之前写过了这里就不再重复了：Python实现异常检测算法

数据集名称	内容
movie_ids.txt	电影的列表
ex8data1.mat	用于异常检测的第一个示例数据集
ex8data2.mat	用于异常检测的第二个示例数据集
ex8_movies.mat	电影评论数据集
ex8_movieParams.mat	为调试提供的参数

导入库和检查数据集

ex8_movies.mat中有两个标签的数据，Y是1682个电影的评分，每个电影有943条五个级别的评分，R是一个和Y相同维度的二进制数组，0代表评过分，1代表没评分。

% Notes: X - num_movies (1682) x num_features (10) matrix of movie features
% Theta - num_users (943) x num_features (10) matrix of user features
% Y - num_movies x num_users matrix of user ratings of movies
% R - num_movies x num_users matrix, where R(i, j) = 1 if the
% i-th movie was rated by the j-th user

#!/usr/bin/python
# coding=utf-8
import scipy.io as sio
import matplotlib.pyplot as plt
import numpy as np
import seaborn as sns
import pandas as pd

sns.set(context="notebook", style="white")

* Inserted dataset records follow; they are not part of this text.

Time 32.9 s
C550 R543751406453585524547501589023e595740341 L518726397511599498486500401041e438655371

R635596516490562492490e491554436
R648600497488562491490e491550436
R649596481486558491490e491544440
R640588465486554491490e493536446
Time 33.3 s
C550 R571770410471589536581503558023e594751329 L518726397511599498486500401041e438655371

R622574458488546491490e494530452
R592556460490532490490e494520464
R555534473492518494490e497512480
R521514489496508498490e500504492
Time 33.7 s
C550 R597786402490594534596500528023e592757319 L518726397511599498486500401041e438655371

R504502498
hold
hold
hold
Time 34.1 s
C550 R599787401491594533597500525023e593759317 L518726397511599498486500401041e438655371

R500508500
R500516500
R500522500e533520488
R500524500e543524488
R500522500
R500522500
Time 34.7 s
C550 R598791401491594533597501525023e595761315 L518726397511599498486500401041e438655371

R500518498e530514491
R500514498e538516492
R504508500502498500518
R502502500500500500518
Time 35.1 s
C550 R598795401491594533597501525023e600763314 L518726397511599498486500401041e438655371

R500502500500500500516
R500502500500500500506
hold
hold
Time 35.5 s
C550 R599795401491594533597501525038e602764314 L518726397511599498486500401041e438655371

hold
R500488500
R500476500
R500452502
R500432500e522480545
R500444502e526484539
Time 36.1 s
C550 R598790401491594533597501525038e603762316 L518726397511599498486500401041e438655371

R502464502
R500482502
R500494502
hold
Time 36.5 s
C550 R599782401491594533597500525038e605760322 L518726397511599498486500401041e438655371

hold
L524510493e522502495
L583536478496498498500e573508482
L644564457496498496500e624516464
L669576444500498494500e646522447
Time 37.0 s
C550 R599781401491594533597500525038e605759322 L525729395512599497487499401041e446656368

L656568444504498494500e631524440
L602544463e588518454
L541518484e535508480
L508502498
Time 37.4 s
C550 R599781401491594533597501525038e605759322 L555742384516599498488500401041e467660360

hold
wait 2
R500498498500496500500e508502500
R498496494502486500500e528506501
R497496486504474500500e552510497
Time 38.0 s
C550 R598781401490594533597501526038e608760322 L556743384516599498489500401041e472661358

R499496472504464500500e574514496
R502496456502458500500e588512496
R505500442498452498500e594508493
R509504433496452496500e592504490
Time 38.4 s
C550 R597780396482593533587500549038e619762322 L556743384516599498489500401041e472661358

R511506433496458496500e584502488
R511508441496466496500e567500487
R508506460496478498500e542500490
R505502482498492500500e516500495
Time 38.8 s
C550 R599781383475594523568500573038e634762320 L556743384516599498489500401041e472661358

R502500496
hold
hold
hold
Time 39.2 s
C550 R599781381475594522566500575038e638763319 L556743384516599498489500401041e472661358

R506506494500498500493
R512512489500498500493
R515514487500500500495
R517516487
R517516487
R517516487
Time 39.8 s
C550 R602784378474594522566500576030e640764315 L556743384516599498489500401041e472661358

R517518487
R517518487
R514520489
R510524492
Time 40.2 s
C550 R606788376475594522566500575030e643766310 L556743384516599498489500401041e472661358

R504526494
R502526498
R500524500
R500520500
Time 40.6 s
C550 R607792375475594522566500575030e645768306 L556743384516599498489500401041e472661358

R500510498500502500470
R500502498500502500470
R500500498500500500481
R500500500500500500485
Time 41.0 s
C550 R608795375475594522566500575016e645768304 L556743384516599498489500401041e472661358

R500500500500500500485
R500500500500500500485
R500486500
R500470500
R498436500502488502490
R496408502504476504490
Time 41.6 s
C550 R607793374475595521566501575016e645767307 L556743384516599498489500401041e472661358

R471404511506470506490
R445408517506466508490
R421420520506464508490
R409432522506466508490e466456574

# Y是包含从1到5的等级的（数量的电影x数量的用户）数组.R是包含指示用户是否给电影评分的二进制值的“指示符”数组。
movies_mat = sio.loadmat('./data/ex8_movies.mat');
Y, R = movies_mat.get('Y'), movies_mat.get('R')
print(Y.shape, R.shape)
# (1682, 943) (1682, 943)

m, u = Y.shape
# m: how many movies
# u: how many users
n = 10
# how many features for a movie

param_mat = sio.loadmat('./data/ex8_movieParams.mat')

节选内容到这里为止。